Governo Federal muda regra de cálculo e oficializa reajuste de 5,4% no piso do magistério

Compartilhe

por Redação do Interior

O presidente Luiz Inácio Lula da Silva (PT) encaminhou ao Congresso Nacional, nesta quarta-feira (21), a Medida Provisória que redefine o cálculo do piso salarial nacional dos professores da educação básica pública e estabelece um reajuste de 5,40% para 2026. Com a medida, o valor mínimo passa a ser de R$ 5.130,63 para jornada de 40 horas semanais.

A MP foi assinada em cerimônia no Palácio do Planalto, em Brasília, com a presença do ministro da Educação, Camilo Santana, e da ministra das Relações Institucionais, Gleisi Hoffmann. O texto altera a metodologia prevista na Lei nº 11.738/2008, que institui o piso do magistério.
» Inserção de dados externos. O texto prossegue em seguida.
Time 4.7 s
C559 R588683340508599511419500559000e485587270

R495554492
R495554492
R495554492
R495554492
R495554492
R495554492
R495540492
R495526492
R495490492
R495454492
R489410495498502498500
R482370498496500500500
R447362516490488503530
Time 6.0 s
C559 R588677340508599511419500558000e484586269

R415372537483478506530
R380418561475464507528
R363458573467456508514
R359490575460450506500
Atualmente, o piso salarial está fixado em R$ 4.867,77, valor definido após reajuste de 6,27% em 2025. Pela regra original da lei, o aumento para 2026 seria de apenas 0,37%, o que representaria um acréscimo aproximado de R$ 18, elevando o piso para R$ 4.885,78. O índice provocou forte reação negativa entre professores e entidades representativas da categoria.
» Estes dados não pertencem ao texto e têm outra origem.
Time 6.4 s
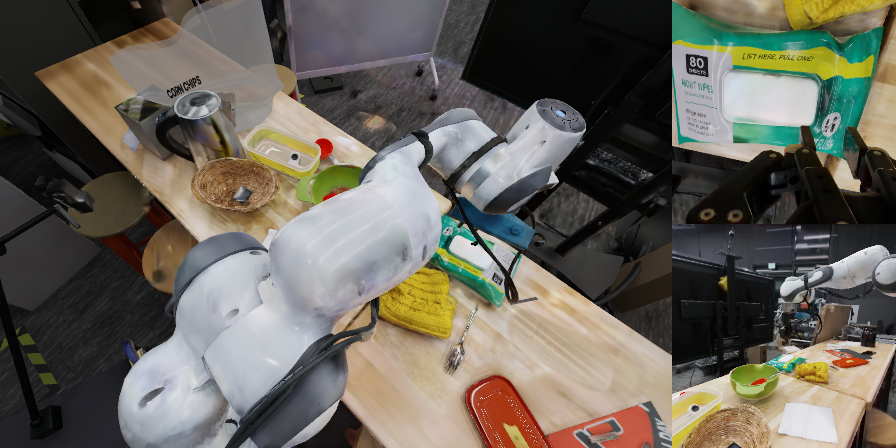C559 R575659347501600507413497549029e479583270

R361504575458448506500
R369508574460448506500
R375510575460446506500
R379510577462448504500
Diante da mobilização, o Ministério da Educação passou a negociar uma alternativa que garantisse recomposição salarial mais consistente. Segundo Gleisi Hoffmann, o novo cálculo passa a considerar a variação do Índice Nacional de Preços ao Consumidor (INPC) somada a 50% da média real de crescimento das receitas do Fundo de Manutenção e Desenvolvimento da Educação Básica (Fundeb).

A expectativa do governo é que a nova regra assegure maior previsibilidade e estabilidade nos reajustes futuros. “É um compromisso nosso fazer a tramitação dessa matéria no Congresso o mais rápido possível, para garantir segurança e previsibilidade no aumento do piso salarial”, afirmou a ministra, em publicação nas redes sociais.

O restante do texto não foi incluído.